3.1. Android Application Security

There is a commonly accepted way of thinking when examining security issues concerning systems or applications. First, we need to have a grasp over the objects we want to protect. We will call these “assets”. Next, we want to gain an understanding over the possible attacks that can take place on an asset. We will call these “threats”. Finally, we will examine and implement measures to protect “assets” from the various “threats”. We will call these “countermeasures”.

What we mean by “countermeasures” here is secure design and secure coding, and will deal with these subjects after Chapter 4. In this section, we will focus on explaining “assets” and “threats”.

3.1.1. “Asset”: Object of Protection

There are two types of “objects of protection” within a system or an application: “information” and “functions”. We will call these “information assets” and “function assets”. “An information asset” refers to the type of information that can be referred to or changed only by people who have permission. It is a type of information that cannot be referred to or changed by anyone who does not have the permission. “A function asset” refers to a function that can be used only by people who have permission and no one else.

Below, we will introduce types of information assets and functional assets that exist in Android smartphones and tablets. We would like you to use the following as a point of reference to deliberate on matters with regard to assets when developing a system that utilizes Android applications or Android smartphones/tablets. For the sake of simplicity, we will collectively call Android smartphones/tablets as Android smartphones.

3.1.1.1. Information Asset of an Android Smartphone

Table 3.1.1 and Table 3.1.2 represent examples of information contained on an Android smartphone. Appropriate protection is necessary since this information is equivalent to personal information, confidential information or information that belongs to both.

Table 3.1.1 Examples of Information Managed by an Android Smartphone
Information Remarks
Phone number Telephone number of the smartphone itself
Call history Time and date of incoming and outgoing calls as well as phone numbers
IMEI Device ID of the smartphone
IMSI Subscriber ID
Sensor information GPS, geomagnetic, rate of acceleration, etc.
Various setup information Wi-Fi setting value, etc…
Account information arious account information, authentication information, etc.
Media data Pictures, videos, music, recording, etc…
 
Table 3.1.2 Examples of Information Managed by an Application
Information Remarks
Contacts Contacts of acquaintances
E-mail address User’s e-mail address
Web bookmarks Bookmarks
Web browsing history Browsing history
Calendar Plans, to-do list, events, etc.
Facebook SNS content, etc.
Twitter SNS content, etc.
 

The type of information seen in Table 3.1.1 is mainly the type of information that is stored on the Android smartphone itself or on an SD card. Similarly, the type of information seen in Table 3.1.2 is primarily managed by an application. In particular, the type of information seen in Table 3.1.2 grows in proportion to the number of applications installed on the device.

Table 3.1.3 is the amount of information contained in one entry case of contacts. The information here is not of the smartphone user’s, but of the smartphone user’s friends. In other words, we must be aware that a smartphone not only contains information on the user, but of other people too.

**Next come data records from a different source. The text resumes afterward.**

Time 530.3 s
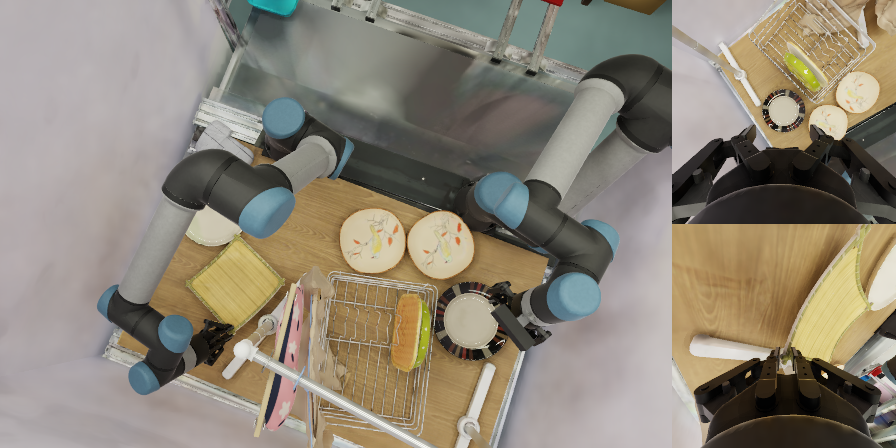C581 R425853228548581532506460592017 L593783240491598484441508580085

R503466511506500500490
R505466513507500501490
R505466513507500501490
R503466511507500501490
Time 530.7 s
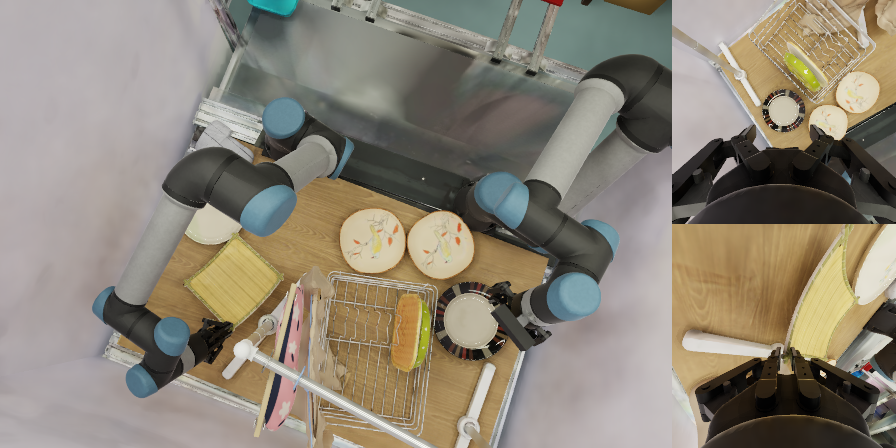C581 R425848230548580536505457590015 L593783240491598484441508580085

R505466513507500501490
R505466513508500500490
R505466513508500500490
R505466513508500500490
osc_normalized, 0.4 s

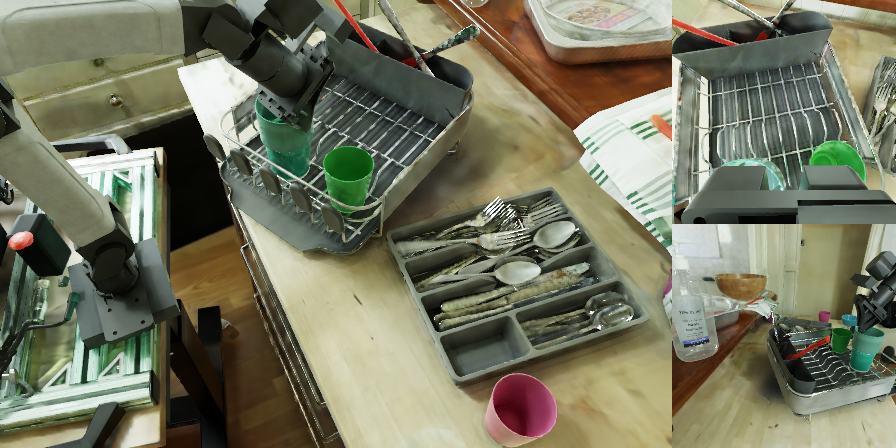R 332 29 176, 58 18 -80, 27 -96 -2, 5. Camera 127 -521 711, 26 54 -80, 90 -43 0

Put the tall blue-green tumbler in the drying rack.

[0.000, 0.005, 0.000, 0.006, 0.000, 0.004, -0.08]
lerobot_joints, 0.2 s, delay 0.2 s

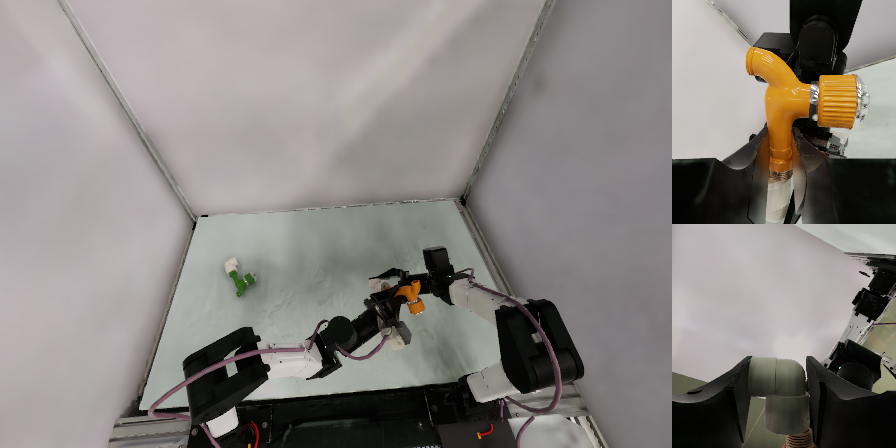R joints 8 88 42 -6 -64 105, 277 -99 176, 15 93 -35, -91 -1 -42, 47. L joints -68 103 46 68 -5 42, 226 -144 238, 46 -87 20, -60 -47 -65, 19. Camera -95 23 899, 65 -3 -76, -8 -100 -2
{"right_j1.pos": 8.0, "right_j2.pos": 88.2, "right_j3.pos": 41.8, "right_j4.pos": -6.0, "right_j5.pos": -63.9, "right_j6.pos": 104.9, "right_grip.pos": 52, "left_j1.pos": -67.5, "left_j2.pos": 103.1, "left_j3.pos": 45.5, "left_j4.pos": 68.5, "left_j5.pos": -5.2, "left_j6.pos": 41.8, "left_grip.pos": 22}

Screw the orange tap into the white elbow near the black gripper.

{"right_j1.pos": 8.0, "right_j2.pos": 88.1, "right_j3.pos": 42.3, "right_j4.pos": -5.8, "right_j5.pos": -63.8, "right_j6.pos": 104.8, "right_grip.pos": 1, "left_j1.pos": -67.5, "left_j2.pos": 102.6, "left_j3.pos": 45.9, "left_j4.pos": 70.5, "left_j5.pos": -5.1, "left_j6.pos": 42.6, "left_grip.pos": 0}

Table 3.1.3 Examples of Information Contained in One Contact Entry
Information Content
Phone number Home phone number, mobile phone number, FAX, MMS, etc.
E-mail address Home e-mail, work e-mail, mobile phone e-mail, etc.
Photo humbnail image, large image, etc.
IM address AIM, MSN, Yahoo, Skype, QQ, Google Talk, ICQ, Jabber, Net meeting, etc.
Nicknames Acronyms, initials, maiden names, nicknames, etc.
Address Country, postal code, region, area, town, street name, etc.
Group membership Favorites, family, friends, coworkers, etc.
Website Blogs, profile site, homepage, FTP server, home, office, etc.
Events Birthdays, anniversaries, others, etc.
Relation Spouse, children, father, mother, manager, assistants, domestic partner, partners, etc.
SIP address Home, work, other, etc.

Until now, we have primarily focused on information about smartphone users, however, application possesses other important information as well. Fig. 3.1.1 displays a typical view of the information inside an application divided into the program portion and data portion. The program portion mainly consists of information about the application developer, and the data portion mostly pertains to user information. Since there could be information that an application developer may not want a user to have access to, it is important to provide protective countermeasures to prohibit a user from referring to or making changes to such information.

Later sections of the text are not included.